Quantitative Imaging Biomarkers of Damage to Critical Memory Regions Are Associated With Post-Radiation Therapy Memory Performance in Brain Tumor Patients.

Kathryn R Tringale¹, Tanya T Nguyen², Roshan Karunamuni³, Tyler Seibert³, Minh-Phuong Huynh-Le⁴, Michael Connor⁴, Vitali Moiseenko⁴, Mary Kay Gorman⁴, Anisa Marshall⁵, Michelle Devereux Tibbs⁴, Nikdokht Farid⁶, Daniel Simpson⁴, Parag Sanghvi⁴, Carrie R McDonald⁷, Jona A Hattangadi-Gluth⁸.

Abstract

PURPOSE: We used quantitative magnetic resonance imaging to prospectively analyze the association between microstructural damage to memory-associated structures within the medial temporal lobe and longitudinal memory performance after brain radiation therapy (RT). METHODS AND MATERIALS: Patients with a primary brain tumor receiving fractionated brain RT were enrolled on a prospective trial (n = 27). Patients underwent high-resolution volumetric brain magnetic resonance imaging, diffusion-weighted imaging, and neurocognitive testing before and 3, 6, and 12 months post-RT. Medial temporal lobe regions (hippocampus; entorhinal, parahippocampal, and temporal pole white matter [WM]) were autosegmented, quantifying volume and diffusion biomarkers of WM integrity (mean diffusivity [MD]; fractional anisotropy [FA]). Reliable change indices measured changes in verbal (Hopkins Verbal Learning Test-Revised) and visuospatial (Brief Visuospatial Memory Test-Revised [BVMT-R]) memory. Linear mixed-effects models assessed longitudinal associations between imaging parameters and memory.
RESULTS: Visuospatial memory significantly declined at 6 months post-RT (mean reliable change indices, -1.3; P = .012). Concurrent chemotherapy and seizures trended toward a significant association with greater decline in visuospatial memory (P = .053 and P = .054, respectively). Higher mean dose to the left temporal pole WM was significantly associated with decreased FA (r = -0.667; P = .002).
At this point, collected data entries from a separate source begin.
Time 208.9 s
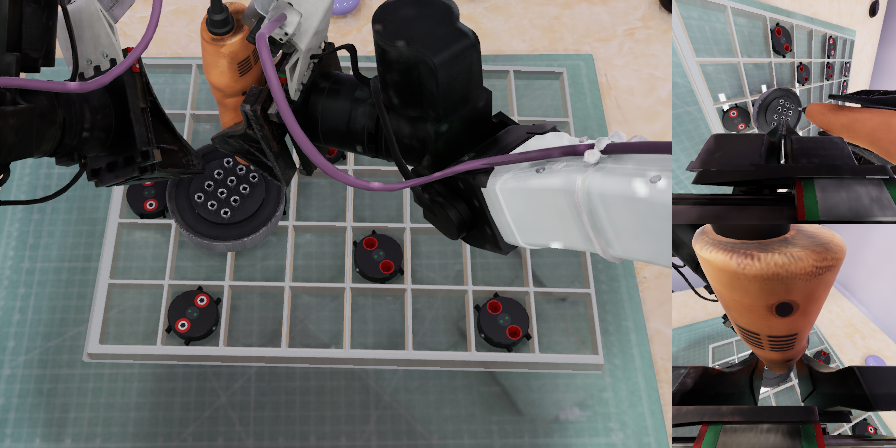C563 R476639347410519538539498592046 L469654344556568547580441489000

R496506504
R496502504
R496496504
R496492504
Over all time points, smaller right hippocampal volume (P = .021), lower right entorhinal FA (P = .023), greater right entorhinal MD (P = .047), and greater temporal pole MD (BVMT-R total recall, P = .003; BVMT-R delayed recall, P = .042) were associated with worse visuospatial memory. The interaction between right entorhinal MD (BVMT-R total recall, P = .021; BVMT-R delayed recall, P = .004) and temporal pole FA (BVMT-R delayed recall, P = .024) significantly predicted visuospatial memory performance.
CONCLUSIONS: Brain tumor patients exhibited visuospatial memory decline post-RT. Microstructural damage to critical memory regions, including the hippocampus and medial temporal lobe WM, were associated with post-RT memory decline. The integrity of medial temporal lobe structures is critical to memory performance post-RT, representing possible avoidance targets for memory preservation.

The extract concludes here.